The Commission published monitoring reports in July 2010, 2011 and 2012, tracking the number of pay-for-delay agreements concluded. These monitoring reports indicated that the number of pay-for-delay agreements entered into since the inquiry has decreased. This is perhaps not surprising, given the Commission’s investigatory activity in this area and the Lundbeck (citalopram) and Les Laboratoires Servier (perindopril) cases.

DECISION

The report states that the number of pay-for-delay settlements concluded per annum after the inquiry has more or less evened out at the lower level of approximately 10 per cent of all pharmaceutical sector patent settlements.

Overall, however, the report states that the incidence of patent settlements in general is on the rise, with 183 patent settlement agreements concluded in the European Economic Area in 2012, compared with an average of 24 settlements per year from January 2000 to 30 June 2008.

While the report does concede that the increase in patent settlements concluded in the last few years may be ascribed to a variety of factors (such as a general increase in litigation and disputes, new legislation taking effect that promotes settlement or drugs coming off patent protection), it is being used by the Commission as evidence that its scrutiny of pay-for-delay settlements has not dampened settlement activity in general.

The report also highlights a change in the nature of value transfer provided by originator companies in settlements concluded in 2012. It found that 83 per cent of the settlements allowed early generic entry, in some cases combined with a licence and/or a supply agreement.
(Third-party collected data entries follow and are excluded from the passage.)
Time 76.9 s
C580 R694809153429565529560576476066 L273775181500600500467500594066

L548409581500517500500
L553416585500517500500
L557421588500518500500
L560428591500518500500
A direct monetary payment was found in only 17 per cent of the settlements reported during 2012. This is a dramatic decrease when compared with the 51 per cent direct payments statistic included in the inquiry.

COMMENT

The Commission’s monitoring reports only describe the results of the Commission’s monitoring practice and do not imply any decision in respect of any potential further investigation of any settlement agreements reported.

The report comes during a period of intense criticism of the Commission’s stance on patent settlements in an antitrust context. Both the pharmaceutical and legal industry have voiced objections to the approach adopted by the Commission and have questioned the merit in discouraging settlement of litigation, suggesting that it will actually decrease competition in the long term.

Although the pay-for-delay cases have been focussed on the pharmaceutical industry, it is worth noting that the principles arising from them have general application across all sectors.